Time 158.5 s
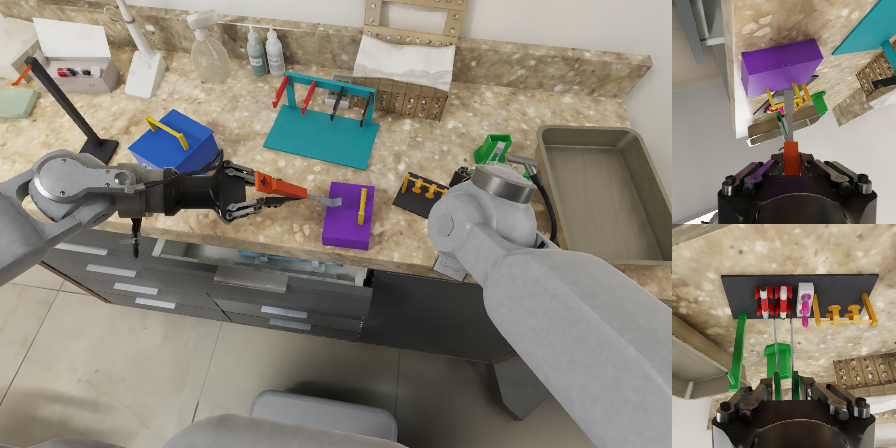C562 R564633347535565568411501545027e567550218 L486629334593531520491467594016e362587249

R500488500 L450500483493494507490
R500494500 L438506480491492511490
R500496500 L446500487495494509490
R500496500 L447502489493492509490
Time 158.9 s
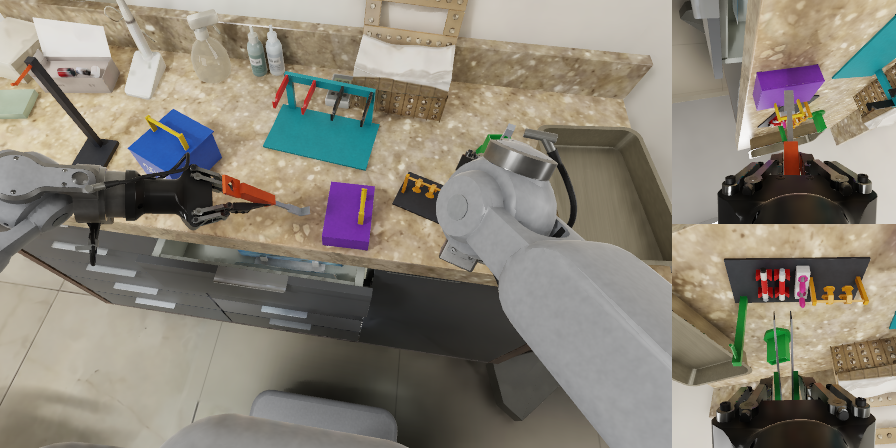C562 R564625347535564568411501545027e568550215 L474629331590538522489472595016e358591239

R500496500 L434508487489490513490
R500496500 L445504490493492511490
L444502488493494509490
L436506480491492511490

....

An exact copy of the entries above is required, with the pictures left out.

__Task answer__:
Time 158.5 s
C562 R564633347535565568411501545027e567550218 L486629334593531520491467594016e362587249

R500488500 L450500483493494507490
R500494500 L438506480491492511490
R500496500 L446500487495494509490
R500496500 L447502489493492509490
Time 158.9 s
C562 R564625347535564568411501545027e568550215 L474629331590538522489472595016e358591239

R500496500 L434508487489490513490
R500496500 L445504490493492511490
L444502488493494509490
L436506480491492511490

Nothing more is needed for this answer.